LYNN — Members of the Pickering Middle School Building Committee met virtually Tuesday night to review procurement delays, construction progress, and next steps for ground stabilization efforts at the new school site, where engineers have encountered unusually unstable soil conditions. There will be a public forum on the topic on April 30.
The city’s project management team, led by Craig DiCarlo of LeftField and Lynn Stapleton, updated the committee on ongoing challenges and progress, including a pending electrical bid protest and plans to mitigate seismic soil risks through specialized drilling work.
Stapleton confirmed that while the Attorney General’s Office denied a protest over resilient flooring bids, allowing Ayotte & King to be awarded the contract, another protest remains unresolved. Annese Electric filed a formal complaint after Interstate Electric was deemed the low bidder by less than $5,000 in a March 26 rebid. A hearing with the Attorney General’s office is scheduled for April 30.
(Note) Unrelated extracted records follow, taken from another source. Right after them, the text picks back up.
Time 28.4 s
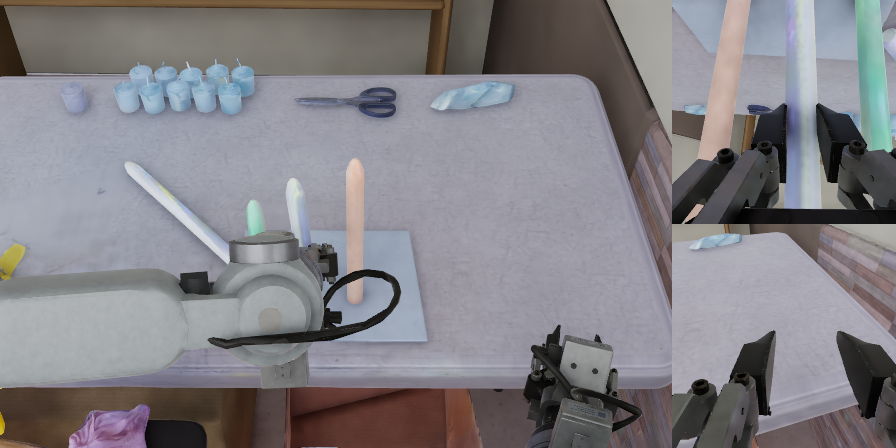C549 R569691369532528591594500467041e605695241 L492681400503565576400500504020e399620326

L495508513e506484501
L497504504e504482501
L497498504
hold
“These paragraph E protests are causing disruption to project schedules across the state,” Stapleton said, referring to recent trends in public construction disputes.
On the construction front, Superintendent Pierre Joas of Consigli Construction said the team has used the delays strategically. Crews completed 70% of utility installation and are ahead of schedule on stormwater detention systems and geothermal drilling. Geothermal test wells are being installed during April vacation, with 45 total wells expected on the Pickering side of the site.
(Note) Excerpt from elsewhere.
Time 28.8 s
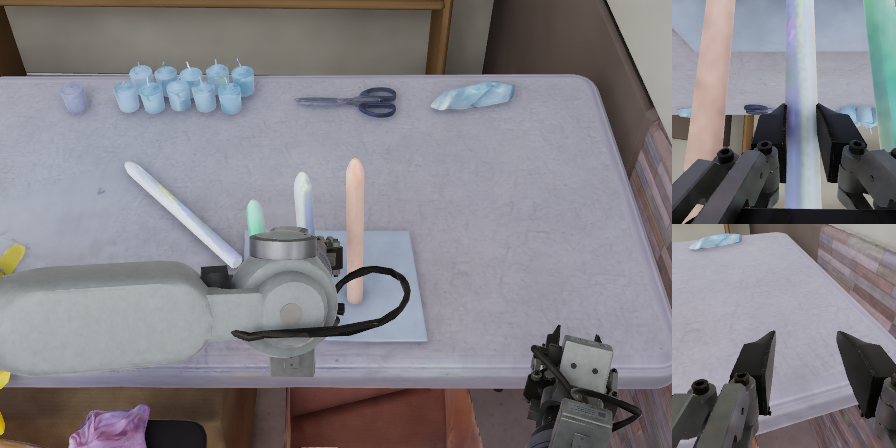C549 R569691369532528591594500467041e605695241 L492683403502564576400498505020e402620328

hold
However, the biggest engineering hurdle remains the soil beneath the school’s future footprint. Stapleton explained that the condition—technically known as liquefaction — can cause the soil to behave like “quicksand” during seismic events.
The team has agreed on a dual mitigation strategy: rigid inclusions drilled up to 45 feet below the surface to support the building’s foundations, and a system of earthquake drains beneath the slab to relieve groundwater pressure.
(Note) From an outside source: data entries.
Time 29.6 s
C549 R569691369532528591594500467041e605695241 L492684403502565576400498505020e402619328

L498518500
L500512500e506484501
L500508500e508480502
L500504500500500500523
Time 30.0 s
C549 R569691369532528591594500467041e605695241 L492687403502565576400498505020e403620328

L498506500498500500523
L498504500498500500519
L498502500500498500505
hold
“This is a solution that all parties have vetted,” said DiCarlo. “We’ve pulled in engineering teams from across the country to get it right.”
Consigli has since replaced its subcontractor with a firm experienced in both systems. Officials expect to provide a full update on the cost and schedule impacts at the next SBC meeting in May.
In addition to the technical updates, the meeting included a preview of a redistricting forum scheduled for April 30 at Pickering’s gym. The forum is part of a broader effort to redraw middle school boundaries to align with the new school’s opening. A final proposal will go before the School Committee in June.
Before adjourning, Mayor Nicholson thanked the project team and committee members for their continued support and said, “It’s good news that we now have a solution that has been very, very strongly vetted, and will be very strongly vetted by multiple teams of engineers, independent of one another. So, in a challenging condition, we should have confidence that we’re going to get this right.”
The next SBC meeting is scheduled for May 14.